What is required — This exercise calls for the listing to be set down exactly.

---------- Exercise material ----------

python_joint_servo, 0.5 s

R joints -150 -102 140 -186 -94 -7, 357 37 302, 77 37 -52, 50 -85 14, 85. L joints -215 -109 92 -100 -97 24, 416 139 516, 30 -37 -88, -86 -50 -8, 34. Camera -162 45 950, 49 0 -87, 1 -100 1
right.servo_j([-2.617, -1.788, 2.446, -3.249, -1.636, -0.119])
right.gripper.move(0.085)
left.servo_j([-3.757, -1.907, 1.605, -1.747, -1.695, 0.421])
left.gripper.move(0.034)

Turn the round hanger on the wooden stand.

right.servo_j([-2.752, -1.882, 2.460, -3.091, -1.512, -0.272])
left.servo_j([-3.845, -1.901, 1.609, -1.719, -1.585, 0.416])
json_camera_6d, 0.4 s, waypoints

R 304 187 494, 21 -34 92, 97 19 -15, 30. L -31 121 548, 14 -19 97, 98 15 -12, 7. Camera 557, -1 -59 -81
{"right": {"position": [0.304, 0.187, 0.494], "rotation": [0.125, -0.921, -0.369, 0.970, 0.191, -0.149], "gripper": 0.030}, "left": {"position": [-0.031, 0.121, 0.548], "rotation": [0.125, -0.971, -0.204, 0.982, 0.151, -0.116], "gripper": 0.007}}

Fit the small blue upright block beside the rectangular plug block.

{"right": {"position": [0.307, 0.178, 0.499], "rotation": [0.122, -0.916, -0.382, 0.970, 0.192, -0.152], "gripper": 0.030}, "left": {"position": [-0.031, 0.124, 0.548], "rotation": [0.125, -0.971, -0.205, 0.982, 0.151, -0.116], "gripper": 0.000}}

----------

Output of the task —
python_joint_servo, 0.5 s

R joints -150 -102 140 -186 -94 -7, 357 37 302, 77 37 -52, 50 -85 14, 85. L joints -215 -109 92 -100 -97 24, 416 139 516, 30 -37 -88, -86 -50 -8, 34. Camera -162 45 950, 49 0 -87, 1 -100 1
right.servo_j([-2.617, -1.788, 2.446, -3.249, -1.636, -0.119])
right.gripper.move(0.085)
left.servo_j([-3.757, -1.907, 1.605, -1.747, -1.695, 0.421])
left.gripper.move(0.034)

Turn the round hanger on the wooden stand.

right.servo_j([-2.752, -1.882, 2.460, -3.091, -1.512, -0.272])
left.servo_j([-3.845, -1.901, 1.609, -1.719, -1.585, 0.416])
json_camera_6d, 0.4 s, waypoints

R 304 187 494, 21 -34 92, 97 19 -15, 30. L -31 121 548, 14 -19 97, 98 15 -12, 7. Camera 557, -1 -59 -81
{"right": {"position": [0.304, 0.187, 0.494], "rotation": [0.125, -0.921, -0.369, 0.970, 0.191, -0.149], "gripper": 0.030}, "left": {"position": [-0.031, 0.121, 0.548], "rotation": [0.125, -0.971, -0.204, 0.982, 0.151, -0.116], "gripper": 0.007}}

Fit the small blue upright block beside the rectangular plug block.

{"right": {"position": [0.307, 0.178, 0.499], "rotation": [0.122, -0.916, -0.382, 0.970, 0.192, -0.152], "gripper": 0.030}, "left": {"position": [-0.031, 0.124, 0.548], "rotation": [0.125, -0.971, -0.205, 0.982, 0.151, -0.116], "gripper": 0.000}}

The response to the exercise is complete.